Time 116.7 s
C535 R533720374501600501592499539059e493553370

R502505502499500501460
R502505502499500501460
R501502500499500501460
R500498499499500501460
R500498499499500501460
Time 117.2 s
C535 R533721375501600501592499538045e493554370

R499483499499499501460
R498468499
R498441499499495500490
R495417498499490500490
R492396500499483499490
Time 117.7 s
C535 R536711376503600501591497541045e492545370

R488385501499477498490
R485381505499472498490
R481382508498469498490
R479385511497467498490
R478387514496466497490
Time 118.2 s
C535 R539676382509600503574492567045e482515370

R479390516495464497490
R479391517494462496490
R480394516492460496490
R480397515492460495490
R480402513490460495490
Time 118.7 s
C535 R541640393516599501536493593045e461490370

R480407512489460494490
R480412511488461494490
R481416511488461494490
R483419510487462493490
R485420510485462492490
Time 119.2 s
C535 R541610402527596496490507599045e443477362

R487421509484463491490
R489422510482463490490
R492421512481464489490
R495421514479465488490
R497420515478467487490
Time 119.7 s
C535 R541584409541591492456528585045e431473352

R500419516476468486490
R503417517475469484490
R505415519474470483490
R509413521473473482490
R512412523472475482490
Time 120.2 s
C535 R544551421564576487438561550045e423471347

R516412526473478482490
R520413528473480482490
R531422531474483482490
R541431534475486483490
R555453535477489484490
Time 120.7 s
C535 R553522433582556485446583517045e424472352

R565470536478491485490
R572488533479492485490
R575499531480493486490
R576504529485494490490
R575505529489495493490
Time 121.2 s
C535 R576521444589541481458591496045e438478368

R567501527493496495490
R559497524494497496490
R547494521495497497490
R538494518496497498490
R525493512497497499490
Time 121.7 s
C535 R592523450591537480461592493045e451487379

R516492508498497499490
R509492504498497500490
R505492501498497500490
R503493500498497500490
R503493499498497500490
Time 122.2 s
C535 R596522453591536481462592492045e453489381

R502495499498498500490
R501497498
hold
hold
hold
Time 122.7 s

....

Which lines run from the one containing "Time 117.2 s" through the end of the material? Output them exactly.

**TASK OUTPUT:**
Time 117.2 s
C535 R533721375501600501592499538045e493554370

R499483499499499501460
R498468499
R498441499499495500490
R495417498499490500490
R492396500499483499490
Time 117.7 s
C535 R536711376503600501591497541045e492545370

R488385501499477498490
R485381505499472498490
R481382508498469498490
R479385511497467498490
R478387514496466497490
Time 118.2 s
C535 R539676382509600503574492567045e482515370

R479390516495464497490
R479391517494462496490
R480394516492460496490
R480397515492460495490
R480402513490460495490
Time 118.7 s
C535 R541640393516599501536493593045e461490370

R480407512489460494490
R480412511488461494490
R481416511488461494490
R483419510487462493490
R485420510485462492490
Time 119.2 s
C535 R541610402527596496490507599045e443477362

R487421509484463491490
R489422510482463490490
R492421512481464489490
R495421514479465488490
R497420515478467487490
Time 119.7 s
C535 R541584409541591492456528585045e431473352

R500419516476468486490
R503417517475469484490
R505415519474470483490
R509413521473473482490
R512412523472475482490
Time 120.2 s
C535 R544551421564576487438561550045e423471347

R516412526473478482490
R520413528473480482490
R531422531474483482490
R541431534475486483490
R555453535477489484490
Time 120.7 s
C535 R553522433582556485446583517045e424472352

R565470536478491485490
R572488533479492485490
R575499531480493486490
R576504529485494490490
R575505529489495493490
Time 121.2 s
C535 R576521444589541481458591496045e438478368

R567501527493496495490
R559497524494497496490
R547494521495497497490
R538494518496497498490
R525493512497497499490
Time 121.7 s
C535 R592523450591537480461592493045e451487379

R516492508498497499490
R509492504498497500490
R505492501498497500490
R503493500498497500490
R503493499498497500490
Time 122.2 s
C535 R596522453591536481462592492045e453489381

R502495499498498500490
R501497498
hold
hold
hold
Time 122.7 s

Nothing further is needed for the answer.